O respectivo procedimento está previsto no Código
de Processo Penal e a competência na Constituição Federal e nas Constituições
estaduais, sendo perfeitamente possível o julgamento extra ou ultra petita, desde que
seja para, evidentemente, favorecer o autor, pois não se admite a reformatio in pejus,
inclusive a indireta.
Permite-se, ademais, a reiteração da ação (com os
mesmos elementos), desde que haja novas provas (ainda que haja identidade de ações),
nos termos do art. 622.
Também é possível na Revisão Criminal um
pedido de natureza cível, sendo, neste caso, indispensável a citação da Fazenda Pública,
pois arcará com eventual pagamento (art. 630).
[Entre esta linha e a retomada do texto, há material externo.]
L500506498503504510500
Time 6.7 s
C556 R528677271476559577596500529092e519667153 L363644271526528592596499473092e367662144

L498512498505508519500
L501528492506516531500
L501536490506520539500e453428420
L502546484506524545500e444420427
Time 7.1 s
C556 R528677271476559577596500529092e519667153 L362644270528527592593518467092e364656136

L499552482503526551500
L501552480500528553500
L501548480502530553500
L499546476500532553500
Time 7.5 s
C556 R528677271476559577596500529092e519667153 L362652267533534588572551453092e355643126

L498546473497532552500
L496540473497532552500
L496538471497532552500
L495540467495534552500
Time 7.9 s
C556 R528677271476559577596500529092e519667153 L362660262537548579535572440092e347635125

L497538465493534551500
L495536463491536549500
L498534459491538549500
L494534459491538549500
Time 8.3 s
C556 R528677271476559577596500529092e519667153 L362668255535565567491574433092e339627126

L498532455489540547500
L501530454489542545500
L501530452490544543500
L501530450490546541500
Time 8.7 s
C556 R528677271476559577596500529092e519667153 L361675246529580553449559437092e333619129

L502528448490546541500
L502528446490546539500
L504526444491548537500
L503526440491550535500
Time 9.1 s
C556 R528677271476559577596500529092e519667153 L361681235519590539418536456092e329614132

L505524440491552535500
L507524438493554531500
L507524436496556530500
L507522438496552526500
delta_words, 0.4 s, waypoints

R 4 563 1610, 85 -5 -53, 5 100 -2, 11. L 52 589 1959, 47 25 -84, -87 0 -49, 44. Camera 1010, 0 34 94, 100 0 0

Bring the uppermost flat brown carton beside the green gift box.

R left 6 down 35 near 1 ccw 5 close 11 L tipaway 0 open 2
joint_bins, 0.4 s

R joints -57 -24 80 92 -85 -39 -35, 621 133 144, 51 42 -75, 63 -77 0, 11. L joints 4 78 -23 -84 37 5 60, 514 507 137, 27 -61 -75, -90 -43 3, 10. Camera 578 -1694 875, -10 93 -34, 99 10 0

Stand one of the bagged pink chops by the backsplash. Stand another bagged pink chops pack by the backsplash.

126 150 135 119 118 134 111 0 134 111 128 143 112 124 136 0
Como se sabe a Lei nº. 11.719/2008 alterou alguns
dispositivos do Código de Processo Penal relativos à suspensão do processo, emendatio
libelli, mutatio libelli e aos procedimentos. A grande novidade foi a possibilidade de na
própria sentença condenatória penal o juiz fixar “valor mínimo para reparação dos
danos causados pela infração, considerando os prejuízos sofridos pelo ofendido” (art.
387, IV).
Assim, além de aplicar a sanção penal, o Juiz
criminal deverá também estabelecer a sanção civil correspondente ao dano causado pelo
delito, algo semelhante ao que ocorre em alguns países, como no México onde, na lição
de Bustamante, se:“Establece que la reparación del daño forma parte integrante de la
pena y que debe reclamarse de oficio por el órgano encargado de promover la acción
(o sea, que es parte integrante de la acción penal), aun cuando no la demande el
ofendido.”96
Trata-se, evidentemente, de um julgamento extra
petita autorizado (e mesmo imposto) pela lei, pois a decisão refere-se a algo que não foi
pedido pelo autor na peça vestibular. Não cremos ser necessário ao acusador requerer
nada neste sentido ao Juiz (ele o fará de ofício). Os elementos da peça acusatória
continuam a ser aqueles do art. 41 do Código de Processo Penal. Neste sentido, por
unanimidade, os Ministros do Supremo Tribunal Federal decidiram não fixar valor
mínimo para reparação dos danos causados pelas infrações cometidas pelos réus da
Ação Penal (AP) 470. O relator, Ministro Joaquim Barbosa, lembrou que não houve
pedido formal nesse sentido, tanto por parte das pessoas que sofreram o prejuízo quando
por parte do Ministério Público, que só o fez em alegações finais. Ao votar pela não
fixação desse valor, o Ministro afirmou que o caso da AP 470 tem algumas
singularidades: “A extrema complexidade dos fatos e a intensa imbricação dos crimes
tornam inviável a fixação de forma segura de um valor, ainda que mínimo, para
reparação dos danos causados pelos delitos praticados por cada um dos réus”.
96
Apud Tourinho Filho, Processo Penal, Vol. II, São Paulo: Saraiva, 20ª. ed., 1998, p. 9.
35
Inteiramente contrário ao Código de Processo
Civil, o Código de Processo Penal estabelece no art. 366 que se o acusado, citado por
edital, não comparecer, nem constituir advogado, ficarão suspensos o processo e o curso
do prazo prescricional, podendo o juiz determinar a produção antecipada das provas
consideradas urgentes e, se for o caso, decretar prisão preventiva (art. 312):“Em respeito
à garantia do devido processo legal e seus corolários da ampla defesa e do
contraditório, na hipótese do imputado, procurado, não ser encontrado para a
constituição de defensor e apresentação da defesa prévia, resta ao magistrado, por
analogia, a aplicação do art. 366, do CPP, com a determinação de notificação
editalícia. Escoado o prazo, sem o comparecimento em juízo do averiguado ou
constituição por este de defensor, deve ser suspenso o feito, bem como o curso da
prescrição.” (Tribunal de Justiça do Rio de Janeiro - HC 2009.059.00366 – rel.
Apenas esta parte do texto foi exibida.